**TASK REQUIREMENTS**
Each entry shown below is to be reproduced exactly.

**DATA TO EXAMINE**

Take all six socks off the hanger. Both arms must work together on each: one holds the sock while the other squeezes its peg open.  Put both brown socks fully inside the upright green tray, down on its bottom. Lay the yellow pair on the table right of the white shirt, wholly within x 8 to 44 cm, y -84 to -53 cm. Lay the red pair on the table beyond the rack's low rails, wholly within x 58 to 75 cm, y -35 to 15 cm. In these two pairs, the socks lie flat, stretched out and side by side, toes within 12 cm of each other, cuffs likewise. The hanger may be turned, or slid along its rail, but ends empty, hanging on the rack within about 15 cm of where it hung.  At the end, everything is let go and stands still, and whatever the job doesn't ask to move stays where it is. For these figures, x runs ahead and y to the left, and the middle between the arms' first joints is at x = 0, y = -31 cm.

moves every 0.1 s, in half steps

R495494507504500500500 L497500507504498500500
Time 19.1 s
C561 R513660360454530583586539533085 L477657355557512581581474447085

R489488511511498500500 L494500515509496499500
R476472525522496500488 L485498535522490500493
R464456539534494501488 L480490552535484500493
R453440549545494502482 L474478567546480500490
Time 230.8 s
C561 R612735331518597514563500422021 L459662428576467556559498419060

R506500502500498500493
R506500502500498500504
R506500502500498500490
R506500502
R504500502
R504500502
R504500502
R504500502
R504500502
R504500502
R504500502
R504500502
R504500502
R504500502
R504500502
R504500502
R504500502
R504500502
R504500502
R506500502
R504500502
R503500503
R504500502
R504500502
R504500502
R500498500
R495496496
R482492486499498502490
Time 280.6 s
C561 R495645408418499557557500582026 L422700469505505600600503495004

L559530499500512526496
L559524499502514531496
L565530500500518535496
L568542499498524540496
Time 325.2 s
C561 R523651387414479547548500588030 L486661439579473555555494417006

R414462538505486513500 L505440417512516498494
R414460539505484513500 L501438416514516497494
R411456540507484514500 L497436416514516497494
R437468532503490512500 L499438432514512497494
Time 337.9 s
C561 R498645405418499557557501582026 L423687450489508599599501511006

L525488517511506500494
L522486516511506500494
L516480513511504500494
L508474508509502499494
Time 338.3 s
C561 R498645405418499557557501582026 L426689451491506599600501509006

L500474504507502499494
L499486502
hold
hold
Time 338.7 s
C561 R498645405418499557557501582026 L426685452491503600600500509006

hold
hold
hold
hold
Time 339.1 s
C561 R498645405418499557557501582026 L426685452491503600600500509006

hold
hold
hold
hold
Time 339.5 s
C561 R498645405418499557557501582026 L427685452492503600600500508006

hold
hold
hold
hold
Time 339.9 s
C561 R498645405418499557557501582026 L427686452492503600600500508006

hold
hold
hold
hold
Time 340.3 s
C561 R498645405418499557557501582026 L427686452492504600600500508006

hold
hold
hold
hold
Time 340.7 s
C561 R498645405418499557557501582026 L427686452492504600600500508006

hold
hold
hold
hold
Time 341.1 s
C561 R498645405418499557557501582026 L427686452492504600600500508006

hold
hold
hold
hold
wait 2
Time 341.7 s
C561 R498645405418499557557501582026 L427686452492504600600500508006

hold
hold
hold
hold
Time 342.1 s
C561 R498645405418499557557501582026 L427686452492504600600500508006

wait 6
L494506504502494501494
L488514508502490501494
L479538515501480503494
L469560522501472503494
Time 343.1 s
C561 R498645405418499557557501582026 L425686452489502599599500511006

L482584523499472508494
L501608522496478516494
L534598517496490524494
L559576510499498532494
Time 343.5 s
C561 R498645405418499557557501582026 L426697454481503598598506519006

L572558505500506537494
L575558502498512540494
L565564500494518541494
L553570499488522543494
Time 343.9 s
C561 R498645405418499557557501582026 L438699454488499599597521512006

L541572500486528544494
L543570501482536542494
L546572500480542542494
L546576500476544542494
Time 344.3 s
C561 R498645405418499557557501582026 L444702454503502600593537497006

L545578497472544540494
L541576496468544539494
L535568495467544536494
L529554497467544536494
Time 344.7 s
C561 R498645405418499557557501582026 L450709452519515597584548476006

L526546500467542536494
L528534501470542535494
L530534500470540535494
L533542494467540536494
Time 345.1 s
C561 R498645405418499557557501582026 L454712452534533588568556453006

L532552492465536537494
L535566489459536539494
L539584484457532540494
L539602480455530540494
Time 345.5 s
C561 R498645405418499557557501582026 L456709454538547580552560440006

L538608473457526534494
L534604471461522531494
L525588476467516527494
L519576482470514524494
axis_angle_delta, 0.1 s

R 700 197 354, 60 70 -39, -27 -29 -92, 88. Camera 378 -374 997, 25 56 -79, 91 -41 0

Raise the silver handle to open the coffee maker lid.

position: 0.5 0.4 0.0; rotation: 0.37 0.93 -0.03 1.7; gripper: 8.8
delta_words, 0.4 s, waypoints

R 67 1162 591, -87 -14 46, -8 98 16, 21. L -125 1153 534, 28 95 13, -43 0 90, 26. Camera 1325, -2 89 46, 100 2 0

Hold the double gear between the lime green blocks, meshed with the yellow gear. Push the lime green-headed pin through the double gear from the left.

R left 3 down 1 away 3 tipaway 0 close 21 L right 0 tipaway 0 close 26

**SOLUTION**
Take all six socks off the hanger. Both arms must work together on each: one holds the sock while the other squeezes its peg open.  Put both brown socks fully inside the upright green tray, down on its bottom. Lay the yellow pair on the table right of the white shirt, wholly within x 8 to 44 cm, y -84 to -53 cm. Lay the red pair on the table beyond the rack's low rails, wholly within x 58 to 75 cm, y -35 to 15 cm. In these two pairs, the socks lie flat, stretched out and side by side, toes within 12 cm of each other, cuffs likewise. The hanger may be turned, or slid along its rail, but ends empty, hanging on the rack within about 15 cm of where it hung.  At the end, everything is let go and stands still, and whatever the job doesn't ask to move stays where it is. For these figures, x runs ahead and y to the left, and the middle between the arms' first joints is at x = 0, y = -31 cm.

moves every 0.1 s, in half steps

R495494507504500500500 L497500507504498500500
Time 19.1 s
C561 R513660360454530583586539533085 L477657355557512581581474447085

R489488511511498500500 L494500515509496499500
R476472525522496500488 L485498535522490500493
R464456539534494501488 L480490552535484500493
R453440549545494502482 L474478567546480500490
Time 230.8 s
C561 R612735331518597514563500422021 L459662428576467556559498419060

R506500502500498500493
R506500502500498500504
R506500502500498500490
R506500502
R504500502
R504500502
R504500502
R504500502
R504500502
R504500502
R504500502
R504500502
R504500502
R504500502
R504500502
R504500502
R504500502
R504500502
R504500502
R506500502
R504500502
R503500503
R504500502
R504500502
R504500502
R500498500
R495496496
R482492486499498502490
Time 280.6 s
C561 R495645408418499557557500582026 L422700469505505600600503495004

L559530499500512526496
L559524499502514531496
L565530500500518535496
L568542499498524540496
Time 325.2 s
C561 R523651387414479547548500588030 L486661439579473555555494417006

R414462538505486513500 L505440417512516498494
R414460539505484513500 L501438416514516497494
R411456540507484514500 L497436416514516497494
R437468532503490512500 L499438432514512497494
Time 337.9 s
C561 R498645405418499557557501582026 L423687450489508599599501511006

L525488517511506500494
L522486516511506500494
L516480513511504500494
L508474508509502499494
Time 338.3 s
C561 R498645405418499557557501582026 L426689451491506599600501509006

L500474504507502499494
L499486502
hold
hold
Time 338.7 s
C561 R498645405418499557557501582026 L426685452491503600600500509006

hold
hold
hold
hold
Time 339.1 s
C561 R498645405418499557557501582026 L426685452491503600600500509006

hold
hold
hold
hold
Time 339.5 s
C561 R498645405418499557557501582026 L427685452492503600600500508006

hold
hold
hold
hold
Time 339.9 s
C561 R498645405418499557557501582026 L427686452492503600600500508006

hold
hold
hold
hold
Time 340.3 s
C561 R498645405418499557557501582026 L427686452492504600600500508006

hold
hold
hold
hold
Time 340.7 s
C561 R498645405418499557557501582026 L427686452492504600600500508006

hold
hold
hold
hold
Time 341.1 s
C561 R498645405418499557557501582026 L427686452492504600600500508006

hold
hold
hold
hold
wait 2
Time 341.7 s
C561 R498645405418499557557501582026 L427686452492504600600500508006

hold
hold
hold
hold
Time 342.1 s
C561 R498645405418499557557501582026 L427686452492504600600500508006

wait 6
L494506504502494501494
L488514508502490501494
L479538515501480503494
L469560522501472503494
Time 343.1 s
C561 R498645405418499557557501582026 L425686452489502599599500511006

L482584523499472508494
L501608522496478516494
L534598517496490524494
L559576510499498532494
Time 343.5 s
C561 R498645405418499557557501582026 L426697454481503598598506519006

L572558505500506537494
L575558502498512540494
L565564500494518541494
L553570499488522543494
Time 343.9 s
C561 R498645405418499557557501582026 L438699454488499599597521512006

L541572500486528544494
L543570501482536542494
L546572500480542542494
L546576500476544542494
Time 344.3 s
C561 R498645405418499557557501582026 L444702454503502600593537497006

L545578497472544540494
L541576496468544539494
L535568495467544536494
L529554497467544536494
Time 344.7 s
C561 R498645405418499557557501582026 L450709452519515597584548476006

L526546500467542536494
L528534501470542535494
L530534500470540535494
L533542494467540536494
Time 345.1 s
C561 R498645405418499557557501582026 L454712452534533588568556453006

L532552492465536537494
L535566489459536539494
L539584484457532540494
L539602480455530540494
Time 345.5 s
C561 R498645405418499557557501582026 L456709454538547580552560440006

L538608473457526534494
L534604471461522531494
L525588476467516527494
L519576482470514524494
axis_angle_delta, 0.1 s

R 700 197 354, 60 70 -39, -27 -29 -92, 88. Camera 378 -374 997, 25 56 -79, 91 -41 0

Raise the silver handle to open the coffee maker lid.

position: 0.5 0.4 0.0; rotation: 0.37 0.93 -0.03 1.7; gripper: 8.8
delta_words, 0.4 s, waypoints

R 67 1162 591, -87 -14 46, -8 98 16, 21. L -125 1153 534, 28 95 13, -43 0 90, 26. Camera 1325, -2 89 46, 100 2 0

Hold the double gear between the lime green blocks, meshed with the yellow gear. Push the lime green-headed pin through the double gear from the left.

R left 3 down 1 away 3 tipaway 0 close 21 L right 0 tipaway 0 close 26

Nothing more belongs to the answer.